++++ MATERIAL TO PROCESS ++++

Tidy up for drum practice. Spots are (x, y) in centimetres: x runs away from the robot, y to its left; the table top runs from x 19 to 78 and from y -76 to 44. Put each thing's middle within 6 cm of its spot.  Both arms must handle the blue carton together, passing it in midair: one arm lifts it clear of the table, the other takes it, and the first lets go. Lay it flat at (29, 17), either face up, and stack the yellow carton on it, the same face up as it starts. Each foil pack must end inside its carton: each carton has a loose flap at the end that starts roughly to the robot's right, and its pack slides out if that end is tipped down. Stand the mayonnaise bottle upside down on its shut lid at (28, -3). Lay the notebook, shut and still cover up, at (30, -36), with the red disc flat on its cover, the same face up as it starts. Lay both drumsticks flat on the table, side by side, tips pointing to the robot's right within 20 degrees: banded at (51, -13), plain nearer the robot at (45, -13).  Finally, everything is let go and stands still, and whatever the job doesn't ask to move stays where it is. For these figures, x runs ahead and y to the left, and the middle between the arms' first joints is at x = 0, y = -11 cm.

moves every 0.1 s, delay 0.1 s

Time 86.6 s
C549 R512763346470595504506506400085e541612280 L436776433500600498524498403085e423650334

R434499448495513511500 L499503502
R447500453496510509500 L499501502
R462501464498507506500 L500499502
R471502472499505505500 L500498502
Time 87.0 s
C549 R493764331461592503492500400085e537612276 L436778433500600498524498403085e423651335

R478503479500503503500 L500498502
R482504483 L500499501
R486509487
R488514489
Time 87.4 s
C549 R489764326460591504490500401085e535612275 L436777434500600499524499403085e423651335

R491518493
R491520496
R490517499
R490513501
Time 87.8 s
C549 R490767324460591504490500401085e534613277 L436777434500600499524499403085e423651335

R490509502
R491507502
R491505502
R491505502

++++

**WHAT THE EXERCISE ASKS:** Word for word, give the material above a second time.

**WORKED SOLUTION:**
Tidy up for drum practice. Spots are (x, y) in centimetres: x runs away from the robot, y to its left; the table top runs from x 19 to 78 and from y -76 to 44. Put each thing's middle within 6 cm of its spot.  Both arms must handle the blue carton together, passing it in midair: one arm lifts it clear of the table, the other takes it, and the first lets go. Lay it flat at (29, 17), either face up, and stack the yellow carton on it, the same face up as it starts. Each foil pack must end inside its carton: each carton has a loose flap at the end that starts roughly to the robot's right, and its pack slides out if that end is tipped down. Stand the mayonnaise bottle upside down on its shut lid at (28, -3). Lay the notebook, shut and still cover up, at (30, -36), with the red disc flat on its cover, the same face up as it starts. Lay both drumsticks flat on the table, side by side, tips pointing to the robot's right within 20 degrees: banded at (51, -13), plain nearer the robot at (45, -13).  Finally, everything is let go and stands still, and whatever the job doesn't ask to move stays where it is. For these figures, x runs ahead and y to the left, and the middle between the arms' first joints is at x = 0, y = -11 cm.

moves every 0.1 s, delay 0.1 s

Time 86.6 s
C549 R512763346470595504506506400085e541612280 L436776433500600498524498403085e423650334

R434499448495513511500 L499503502
R447500453496510509500 L499501502
R462501464498507506500 L500499502
R471502472499505505500 L500498502
Time 87.0 s
C549 R493764331461592503492500400085e537612276 L436778433500600498524498403085e423651335

R478503479500503503500 L500498502
R482504483 L500499501
R486509487
R488514489
Time 87.4 s
C549 R489764326460591504490500401085e535612275 L436777434500600499524499403085e423651335

R491518493
R491520496
R490517499
R490513501
Time 87.8 s
C549 R490767324460591504490500401085e534613277 L436777434500600499524499403085e423651335

R490509502
R491507502
R491505502
R491505502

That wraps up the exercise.